Leonard knows the law. He should not be driving at all: 25 centiliters of wine is the limit and he has drunk three times that volume. And on an empty stomach. He’s risking a suspension. But it is only early evening, not quite dark yet. Random checks are not usually deployed until much later. He will avoid the motorways, however, where there are robot eyes to monitor t
he vehicles, and return the way he came, on rural routes. First, though, he turns the van round, drives back toward the hostage house, and parks again on the fringes of the mobile village with its circle of incident and rescue vehicles. Something pulls him there, something that he hopes is more than prurience. He is only idling, in both senses. He does not even turn the engine off or get out of the van. Instead, he reaches for his thermos under the passenger seat, where it has rolled and been forgotten during the jazz-fueled journey down. The lime-and-honey-flavored green tea is tepid and cloudy. It is reviving, though, and, he imagines, sobering. If he is stopped and questioned by the police (or Francine, come to that) because his driving or behavior is erratic, his grape-and-tobacco breath will have been partly cleansed and sweetened and might not betray him. Everything he does from now on until the lights go out tonight must help erase the day.

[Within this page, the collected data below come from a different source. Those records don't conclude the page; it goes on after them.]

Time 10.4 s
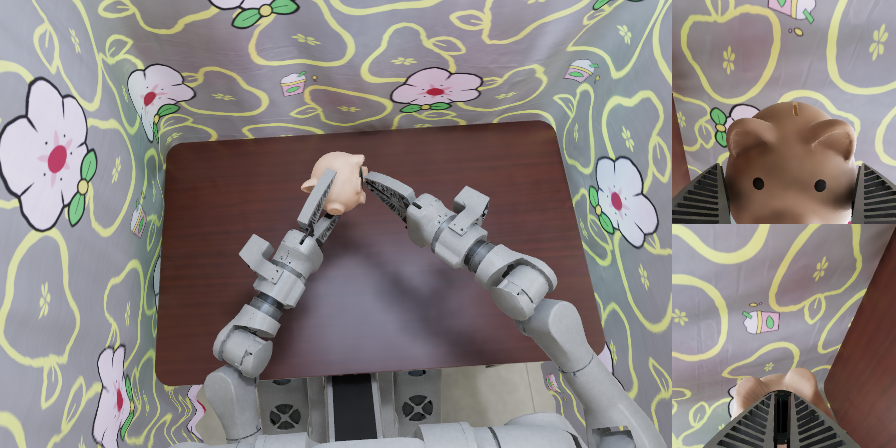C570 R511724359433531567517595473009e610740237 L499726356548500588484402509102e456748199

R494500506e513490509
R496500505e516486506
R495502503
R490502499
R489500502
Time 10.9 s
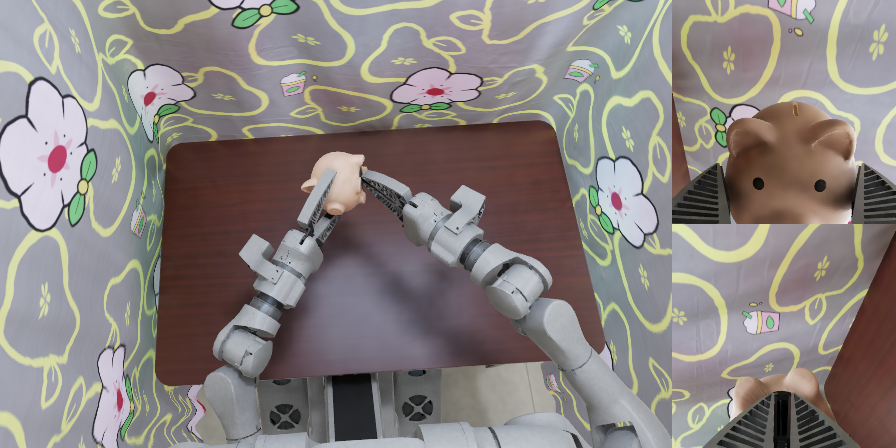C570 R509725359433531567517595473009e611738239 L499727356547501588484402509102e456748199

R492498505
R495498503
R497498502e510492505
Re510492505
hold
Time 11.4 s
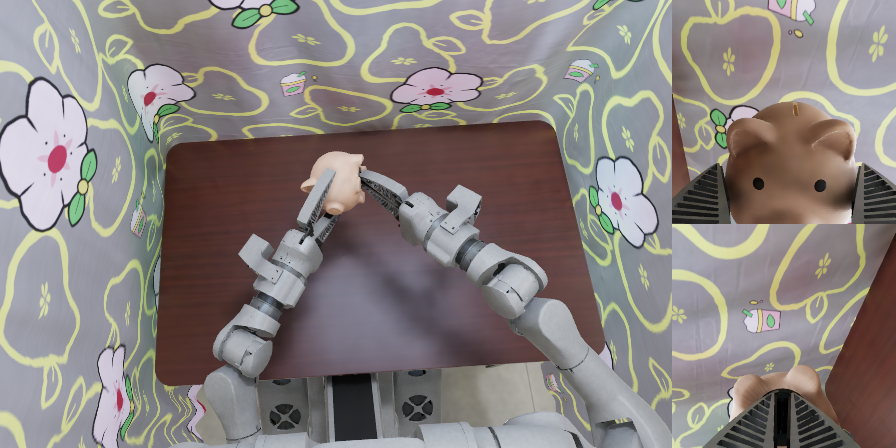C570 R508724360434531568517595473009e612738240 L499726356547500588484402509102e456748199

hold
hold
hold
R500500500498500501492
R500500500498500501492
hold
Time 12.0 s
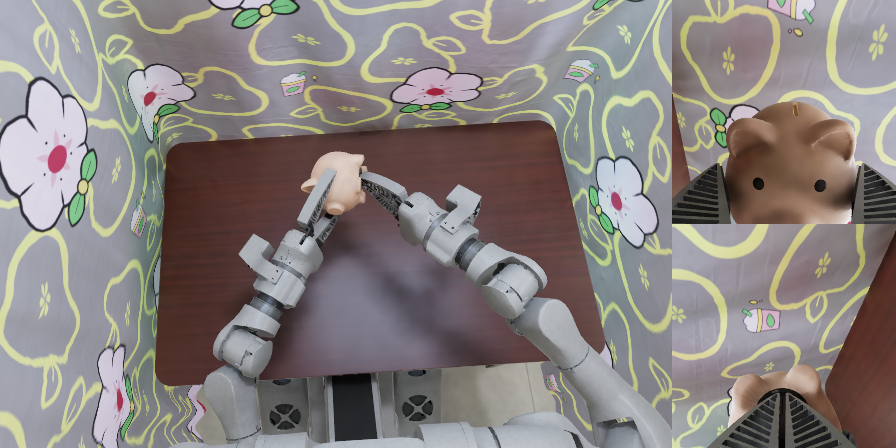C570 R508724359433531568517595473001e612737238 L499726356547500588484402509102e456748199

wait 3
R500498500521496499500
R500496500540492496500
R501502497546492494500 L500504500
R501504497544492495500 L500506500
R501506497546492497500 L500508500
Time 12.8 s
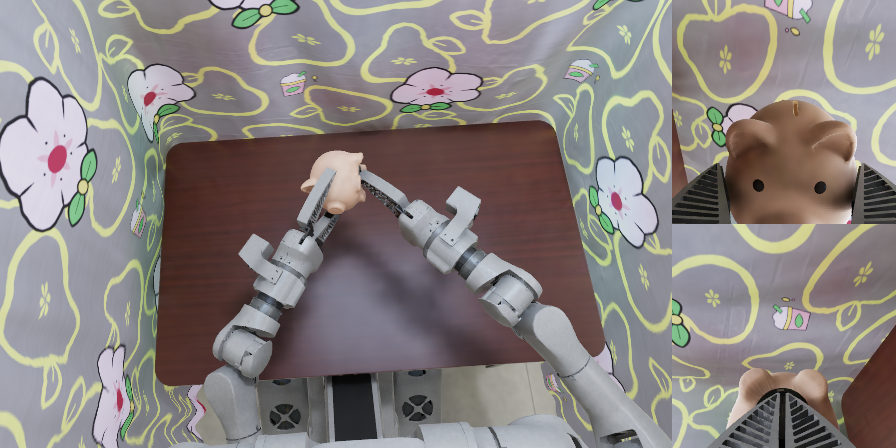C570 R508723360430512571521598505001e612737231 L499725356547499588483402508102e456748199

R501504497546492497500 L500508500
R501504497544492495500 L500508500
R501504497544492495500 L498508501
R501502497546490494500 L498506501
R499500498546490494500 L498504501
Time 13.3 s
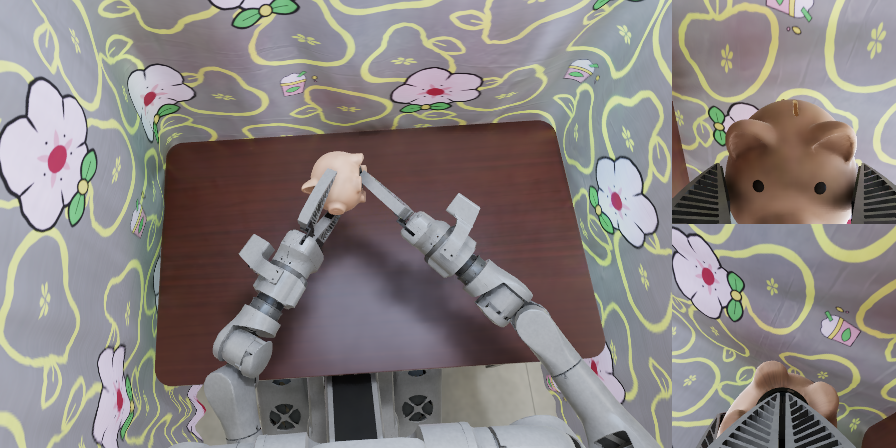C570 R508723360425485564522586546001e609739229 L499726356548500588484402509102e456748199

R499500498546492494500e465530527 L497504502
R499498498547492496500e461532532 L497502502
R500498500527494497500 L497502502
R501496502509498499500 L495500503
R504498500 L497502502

The parking ground is no less busy than it was this morning. Groups of officers come back off shifts, expressionless. Young men and women in uniform swipe their ID fobs at the catering van for their free drinks and sandwiches. Techies in hi-viz jackets fuss and tinker with their aerials and armories, issuing and taking back the beam guns or laser tasers that frontline officers from the National Security Forces are authorized to carry and far too ready to use. The army and police forces do not mix with the rescue services, Leonard notices. Taking lives and saving lives are worlds apart. And they all despise the television crews. They are like playground gangs, keeping to their own kind and unhurriedly sharing their boredom with familiars. So the siege continues. Nothing new has happened this afternoon, he thinks, and is disappointed. Now Leonard understands what has pulled him back onto this open ground, something worse than prurience: it is the hope that the hostage-taking has been ended quickly while he’s been in the pub, not only for the victims’ sake, and not at all for Maxie Lermon’s sake, but for his own well-being.